Integration tests can stop the worker, POST the webhook, assert the 202 response and outbox row, then start processing and verify one side effect. Redeliver before processing and after completion. Both should leave a single outbox event. Simulate a worker failure and confirm its retry uses the same event identity rather than creating a new business command.
If the architecture uses an external queue without a database transaction, document the failure window and make the consumer idempotent too. Exactly-once delivery is rarely an end-to-end guarantee; idempotent effects and observable retries are the practical objective.
Audit responses and logs for information leaks
Return a generic authentication failure for missing, malformed, and incorrect signatures. Do not tell callers that a delivery GUID already exists unless they are authenticated. Rate-limit repeated invalid attempts at the ingress layer without making a temporary limiter outage bypass verification.
Structured logs can contain event name, redacted delivery GUID, processing state, and internal correlation ID. Avoid signature values, secrets, authorization headers, and full payloads. In tests, capture logs and assert sensitive test strings are absent. This is especially important because CI artifacts often outlive ephemeral test databases.
Verify content type and delivery size behavior
GitHub can deliver JSON with application/json, while webhook configuration may also use form encoding in some integrations. Support only the content types your endpoint declares. A correctly signed but unsupported representation should fail after signature verification with an appropriate client error, not be interpreted through a permissive parser.
Set a body-size limit before allocating an unbounded buffer, but ensure the framework does not transform accepted bytes. Test just below and just above the configured limit with locally generated signatures. The oversized case should not enter deduplication or queue processing, and logs should state size policy without dumping content.

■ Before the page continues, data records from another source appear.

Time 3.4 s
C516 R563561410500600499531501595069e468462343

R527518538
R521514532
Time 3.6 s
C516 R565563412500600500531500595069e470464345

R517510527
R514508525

Proxies may decompress, normalize, or reject requests before application code. A staging delivery confirms the whole ingress path preserves the signed representation. If an API gateway verifies HMAC instead of the app, test its raw-body rules and securely forward an authenticated internal assertion that clients cannot spoof.
Health checks and unrelated POST endpoints should not share the webhook raw parser accidentally. Scope middleware to the route so ordinary JSON APIs keep their normal validation and error handling.
Frequently Asked Questions
Does GitHub generate a new delivery ID for a manual redelivery?
No. GitHub documents that a requested redelivery retains the original X-GitHub-Delivery value. That stability lets receivers identify and suppress duplicate processing.
Can I verify a signature after JSON parsing?
Only if the framework also preserved the exact original bytes and you verify those. Re-serializing a parsed object can produce different bytes and therefore a different HMAC.
Should a duplicate delivery return an error status?
Usually it should return a success-family acknowledgement after valid authentication. Redelivery is legitimate, and an error can encourage more operational retry while the event has already been handled.
What key should the deduplication table use?
Use the X-GitHub-Delivery GUID, optionally scoped by webhook installation or tenant if your architecture requires it. Enforce uniqueness atomically in durable storage.
Is a valid HMAC enough to prevent replay attacks?
It proves authenticity and integrity, not freshness. Record delivery GUIDs and make processing idempotent. If your threat model requires a time window, add a trusted receipt timestamp policy without assuming payload timestamps are request timestamps.